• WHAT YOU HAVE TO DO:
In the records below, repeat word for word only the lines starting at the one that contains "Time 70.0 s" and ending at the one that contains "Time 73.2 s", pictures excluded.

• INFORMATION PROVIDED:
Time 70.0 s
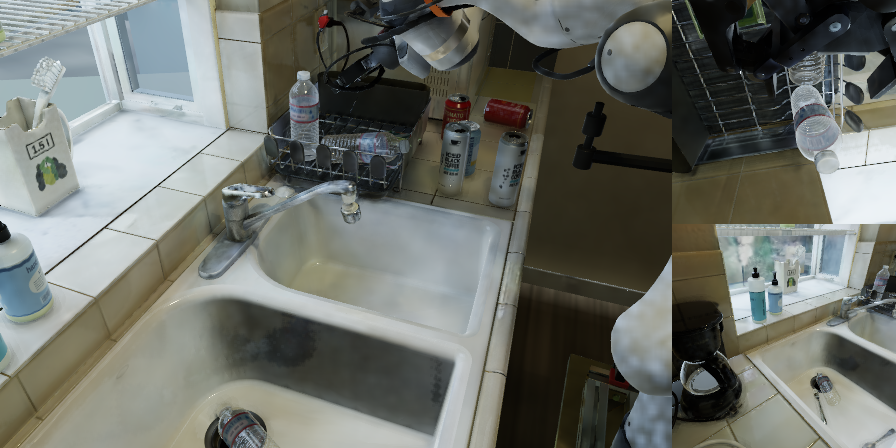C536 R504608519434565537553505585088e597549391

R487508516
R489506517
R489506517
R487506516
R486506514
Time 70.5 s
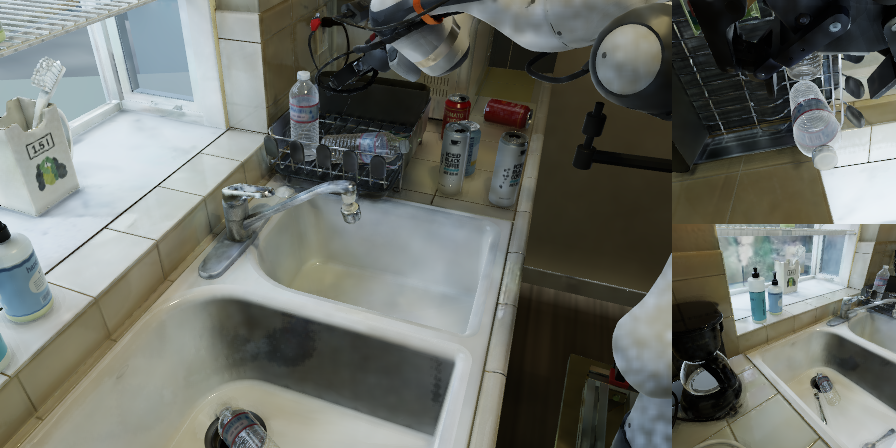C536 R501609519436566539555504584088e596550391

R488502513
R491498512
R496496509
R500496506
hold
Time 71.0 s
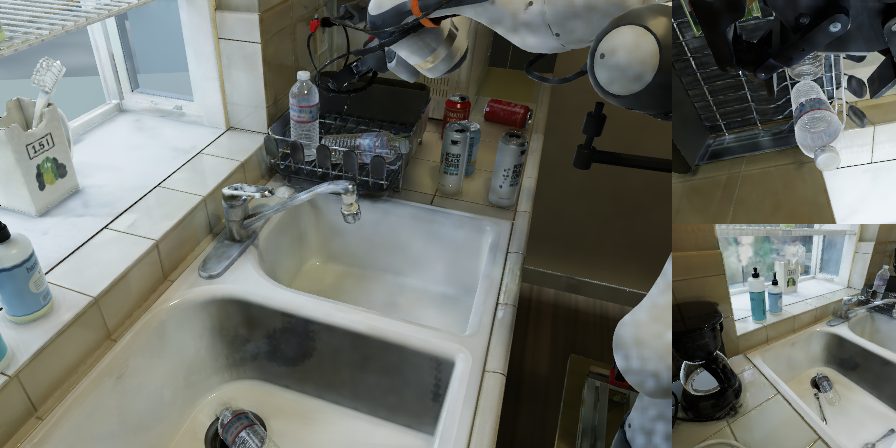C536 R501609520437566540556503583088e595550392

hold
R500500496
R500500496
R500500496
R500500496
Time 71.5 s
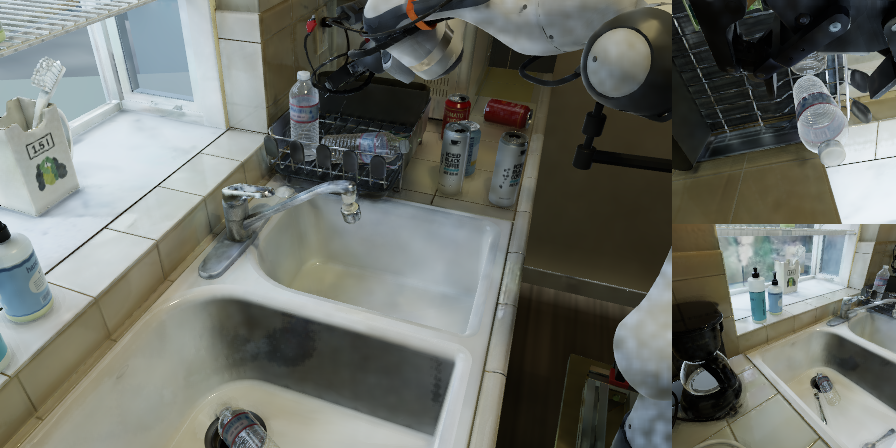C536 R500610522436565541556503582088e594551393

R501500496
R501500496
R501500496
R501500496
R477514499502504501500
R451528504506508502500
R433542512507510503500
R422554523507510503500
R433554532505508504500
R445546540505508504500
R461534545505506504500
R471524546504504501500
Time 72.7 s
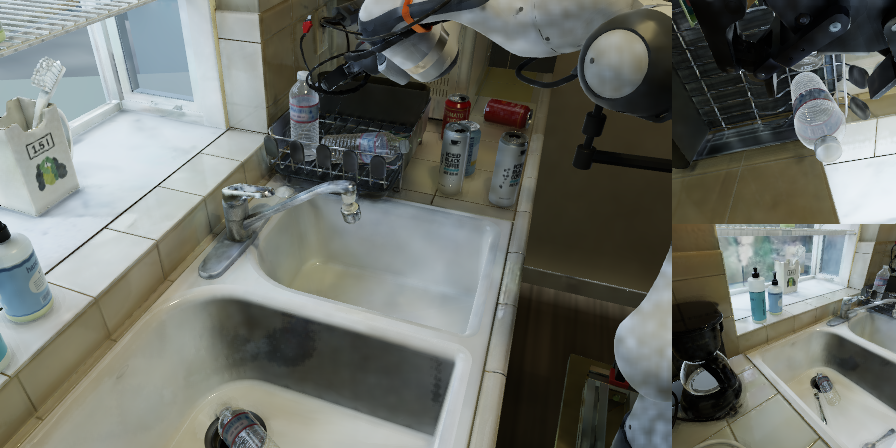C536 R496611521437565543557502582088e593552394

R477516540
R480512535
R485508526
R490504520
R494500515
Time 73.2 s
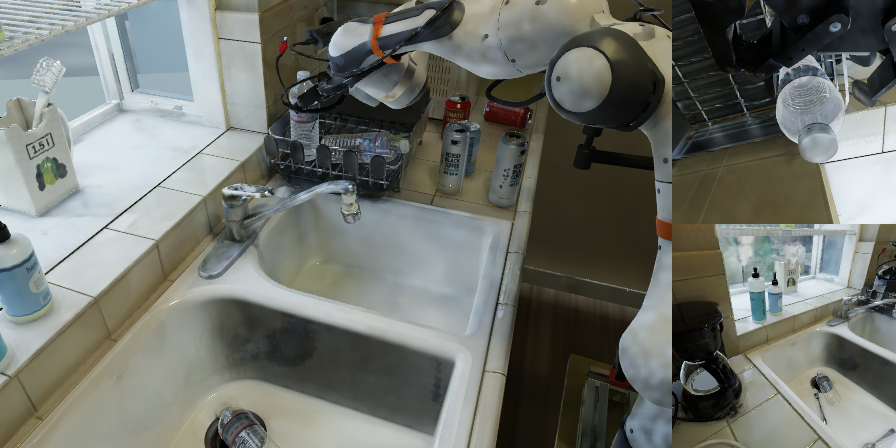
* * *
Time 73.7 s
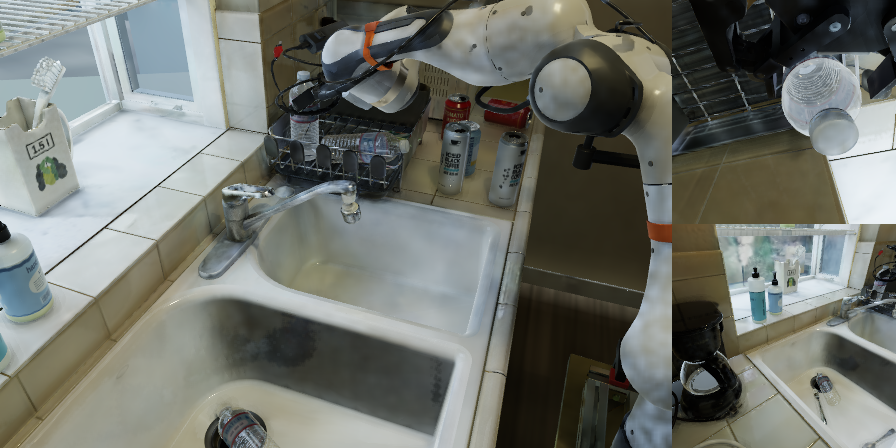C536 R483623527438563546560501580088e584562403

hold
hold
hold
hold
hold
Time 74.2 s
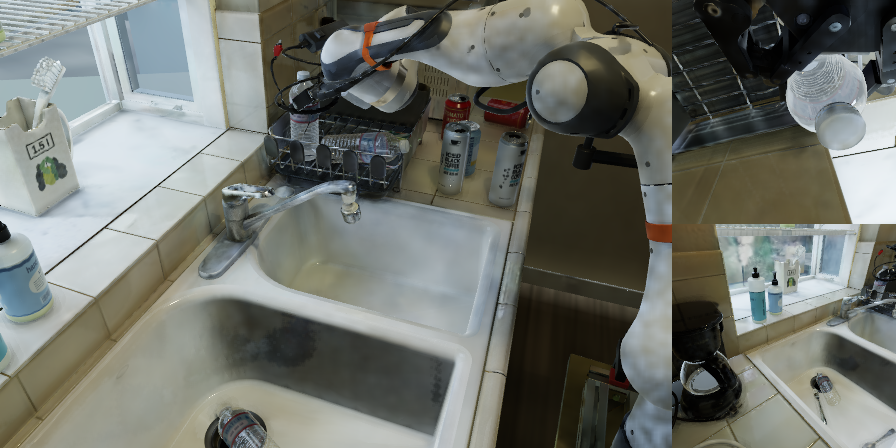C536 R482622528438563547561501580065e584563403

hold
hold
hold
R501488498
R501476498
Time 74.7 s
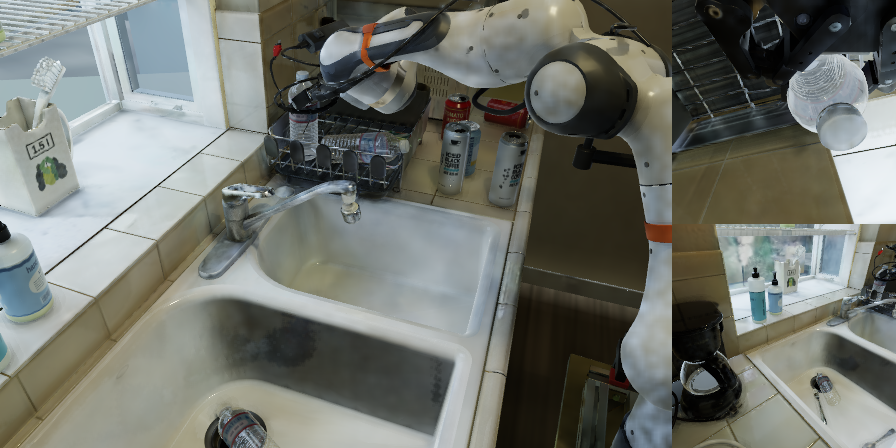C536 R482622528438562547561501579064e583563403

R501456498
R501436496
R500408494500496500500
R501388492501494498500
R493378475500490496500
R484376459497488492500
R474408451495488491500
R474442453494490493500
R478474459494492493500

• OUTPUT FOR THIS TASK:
Time 70.0 s
C536 R504608519434565537553505585088e597549391

R487508516
R489506517
R489506517
R487506516
R486506514
Time 70.5 s
C536 R501609519436566539555504584088e596550391

R488502513
R491498512
R496496509
R500496506
hold
Time 71.0 s
C536 R501609520437566540556503583088e595550392

hold
R500500496
R500500496
R500500496
R500500496
Time 71.5 s
C536 R500610522436565541556503582088e594551393

R501500496
R501500496
R501500496
R501500496
R477514499502504501500
R451528504506508502500
R433542512507510503500
R422554523507510503500
R433554532505508504500
R445546540505508504500
R461534545505506504500
R471524546504504501500
Time 72.7 s
C536 R496611521437565543557502582088e593552394

R477516540
R480512535
R485508526
R490504520
R494500515
Time 73.2 s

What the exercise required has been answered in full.